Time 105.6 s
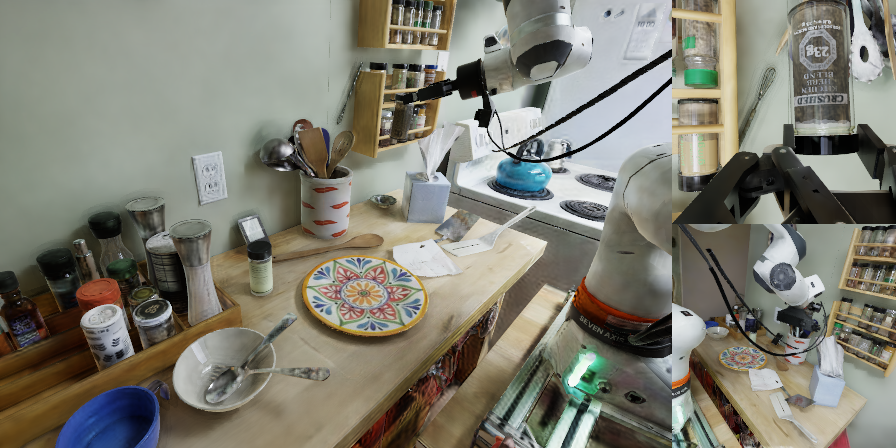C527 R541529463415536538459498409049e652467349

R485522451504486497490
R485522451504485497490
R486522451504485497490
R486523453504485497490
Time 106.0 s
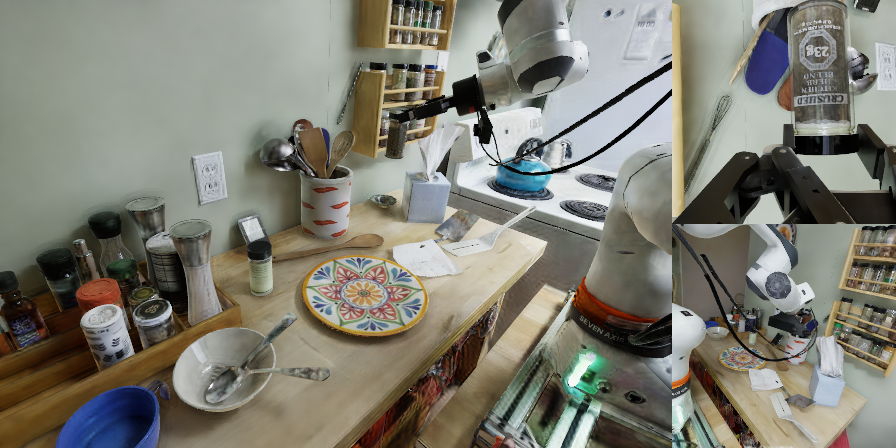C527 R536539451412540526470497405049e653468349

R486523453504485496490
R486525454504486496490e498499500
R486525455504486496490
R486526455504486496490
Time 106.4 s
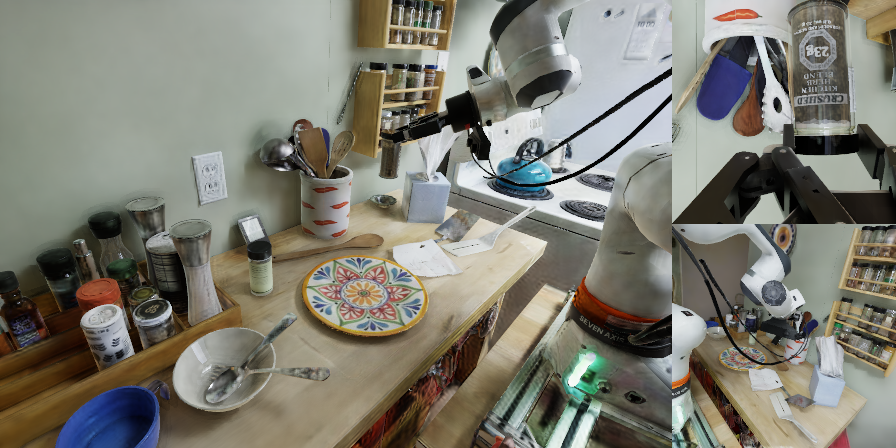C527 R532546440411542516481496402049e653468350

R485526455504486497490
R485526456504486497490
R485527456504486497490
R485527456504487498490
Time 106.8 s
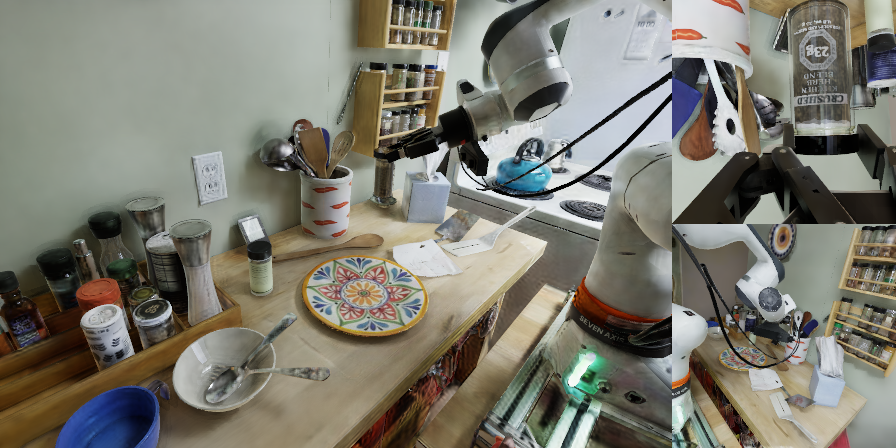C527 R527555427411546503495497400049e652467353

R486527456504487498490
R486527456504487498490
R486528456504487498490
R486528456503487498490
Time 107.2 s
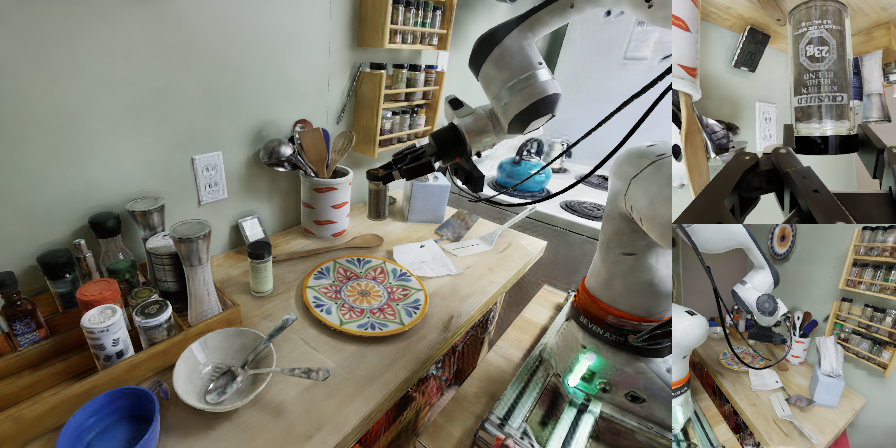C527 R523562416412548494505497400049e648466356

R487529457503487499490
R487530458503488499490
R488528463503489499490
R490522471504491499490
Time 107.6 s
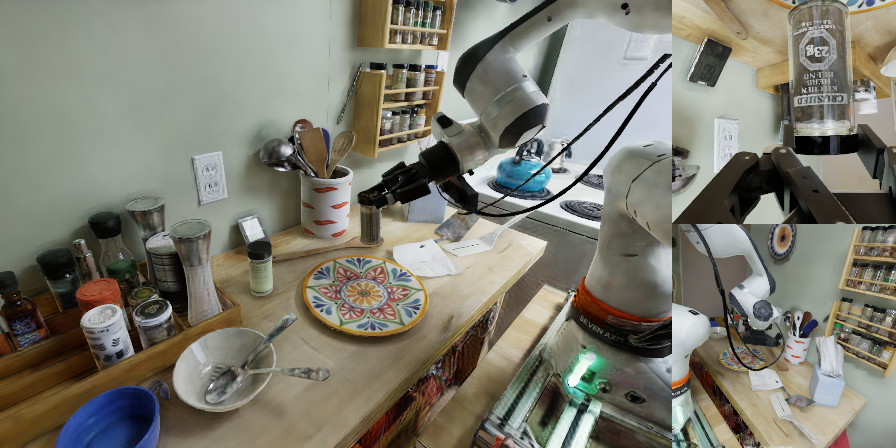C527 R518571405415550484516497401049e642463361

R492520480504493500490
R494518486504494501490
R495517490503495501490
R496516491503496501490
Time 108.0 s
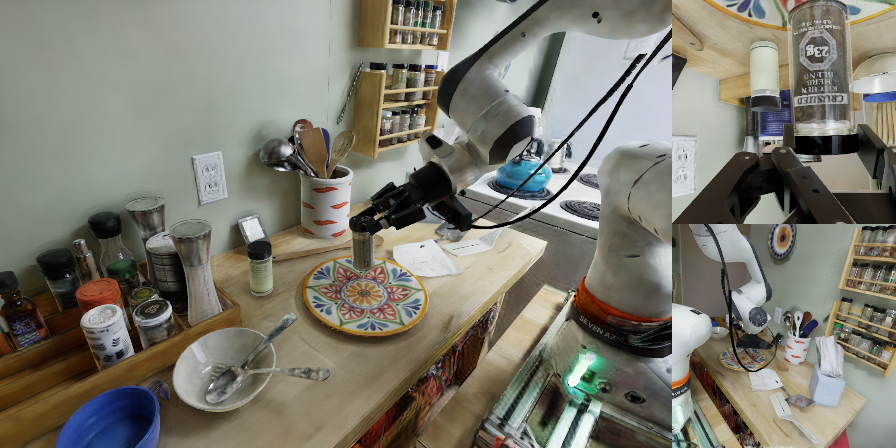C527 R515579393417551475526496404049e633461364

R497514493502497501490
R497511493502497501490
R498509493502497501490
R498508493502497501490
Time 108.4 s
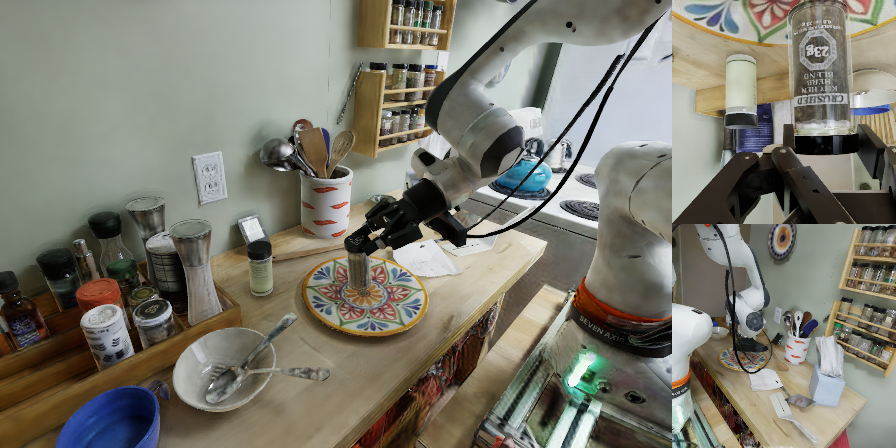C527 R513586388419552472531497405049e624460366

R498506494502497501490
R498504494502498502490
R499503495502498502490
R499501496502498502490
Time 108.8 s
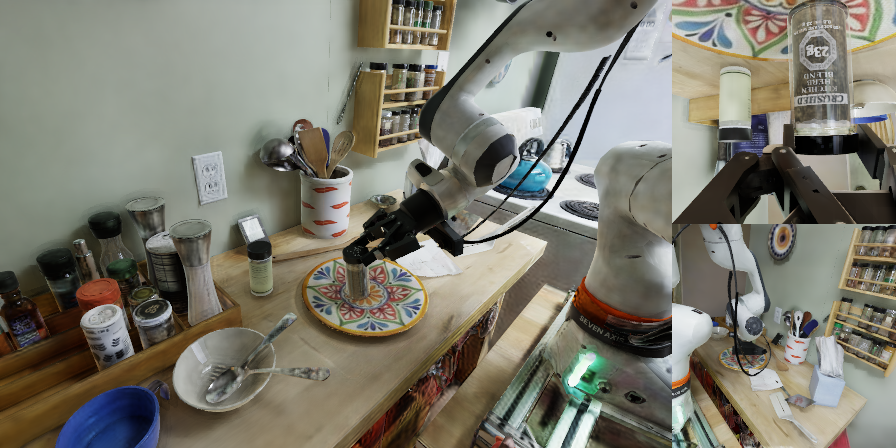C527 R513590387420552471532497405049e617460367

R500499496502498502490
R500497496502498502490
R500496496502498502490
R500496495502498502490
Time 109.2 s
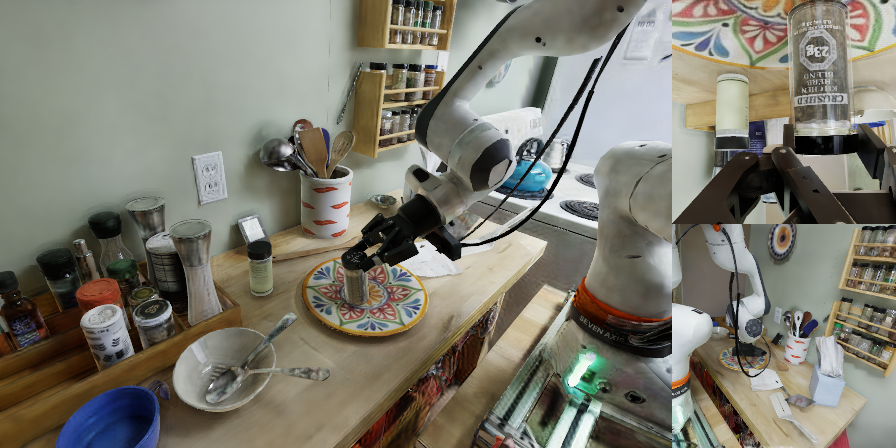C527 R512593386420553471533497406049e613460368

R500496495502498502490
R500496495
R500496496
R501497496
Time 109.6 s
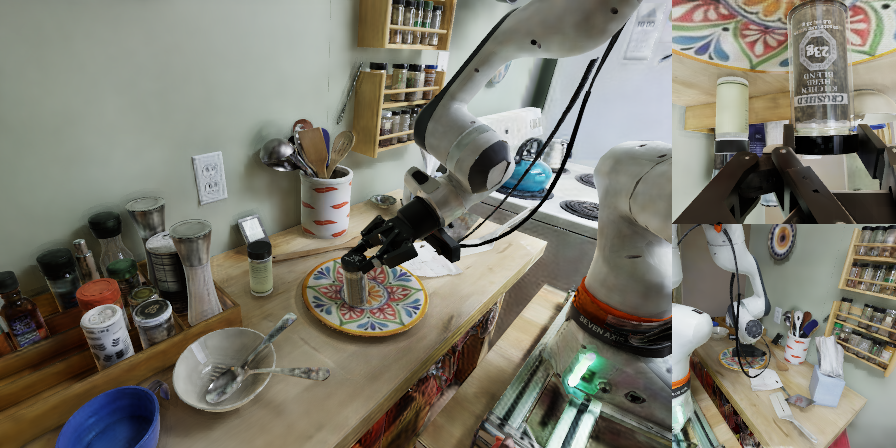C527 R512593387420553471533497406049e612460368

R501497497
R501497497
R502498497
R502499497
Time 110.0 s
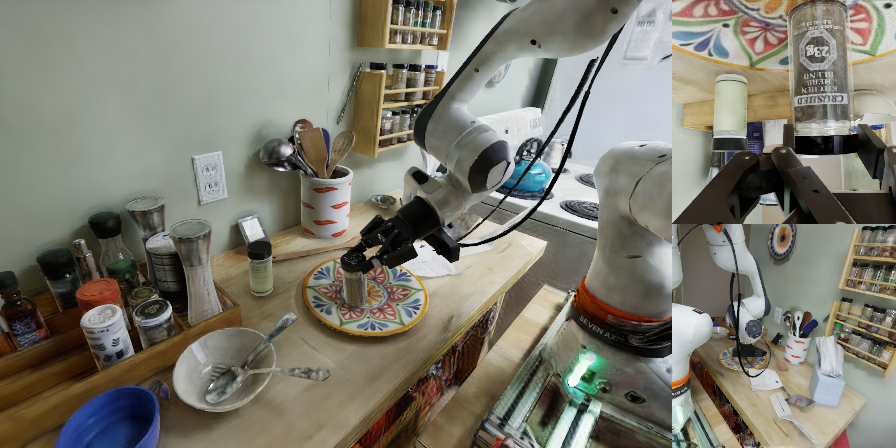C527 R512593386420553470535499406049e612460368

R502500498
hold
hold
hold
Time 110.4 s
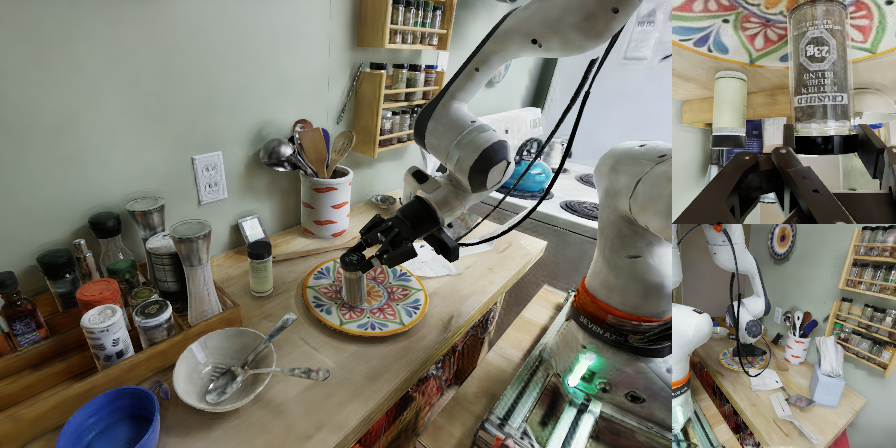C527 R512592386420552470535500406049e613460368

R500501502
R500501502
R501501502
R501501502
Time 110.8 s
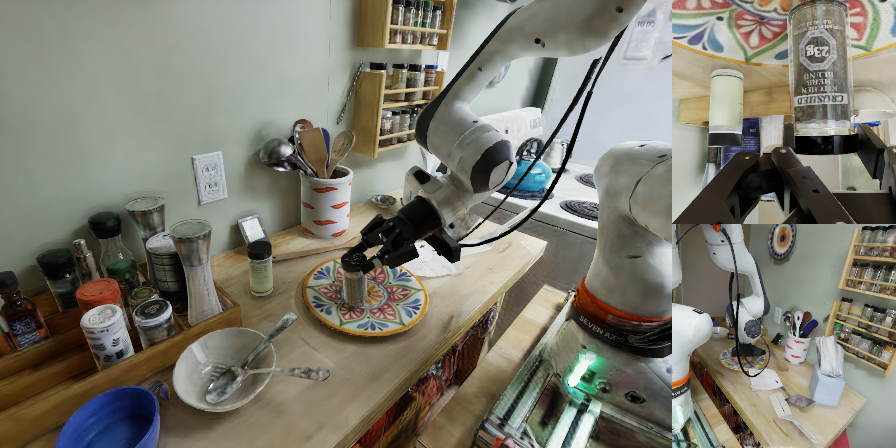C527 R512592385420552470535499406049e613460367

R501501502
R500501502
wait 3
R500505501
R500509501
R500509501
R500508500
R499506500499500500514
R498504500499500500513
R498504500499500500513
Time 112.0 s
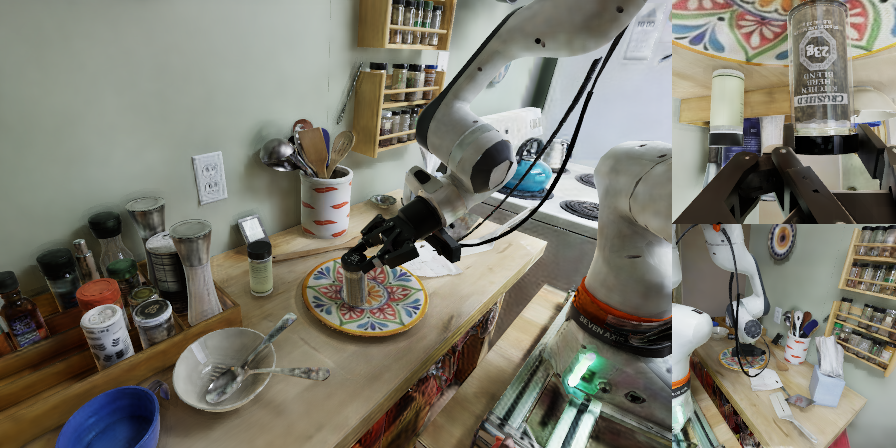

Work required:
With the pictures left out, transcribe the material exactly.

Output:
Time 105.6 s
C527 R541529463415536538459498409049e652467349

R485522451504486497490
R485522451504485497490
R486522451504485497490
R486523453504485497490
Time 106.0 s
C527 R536539451412540526470497405049e653468349

R486523453504485496490
R486525454504486496490e498499500
R486525455504486496490
R486526455504486496490
Time 106.4 s
C527 R532546440411542516481496402049e653468350

R485526455504486497490
R485526456504486497490
R485527456504486497490
R485527456504487498490
Time 106.8 s
C527 R527555427411546503495497400049e652467353

R486527456504487498490
R486527456504487498490
R486528456504487498490
R486528456503487498490
Time 107.2 s
C527 R523562416412548494505497400049e648466356

R487529457503487499490
R487530458503488499490
R488528463503489499490
R490522471504491499490
Time 107.6 s
C527 R518571405415550484516497401049e642463361

R492520480504493500490
R494518486504494501490
R495517490503495501490
R496516491503496501490
Time 108.0 s
C527 R515579393417551475526496404049e633461364

R497514493502497501490
R497511493502497501490
R498509493502497501490
R498508493502497501490
Time 108.4 s
C527 R513586388419552472531497405049e624460366

R498506494502497501490
R498504494502498502490
R499503495502498502490
R499501496502498502490
Time 108.8 s
C527 R513590387420552471532497405049e617460367

R500499496502498502490
R500497496502498502490
R500496496502498502490
R500496495502498502490
Time 109.2 s
C527 R512593386420553471533497406049e613460368

R500496495502498502490
R500496495
R500496496
R501497496
Time 109.6 s
C527 R512593387420553471533497406049e612460368

R501497497
R501497497
R502498497
R502499497
Time 110.0 s
C527 R512593386420553470535499406049e612460368

R502500498
hold
hold
hold
Time 110.4 s
C527 R512592386420552470535500406049e613460368

R500501502
R500501502
R501501502
R501501502
Time 110.8 s
C527 R512592385420552470535499406049e613460367

R501501502
R500501502
wait 3
R500505501
R500509501
R500509501
R500508500
R499506500499500500514
R498504500499500500513
R498504500499500500513
Time 112.0 s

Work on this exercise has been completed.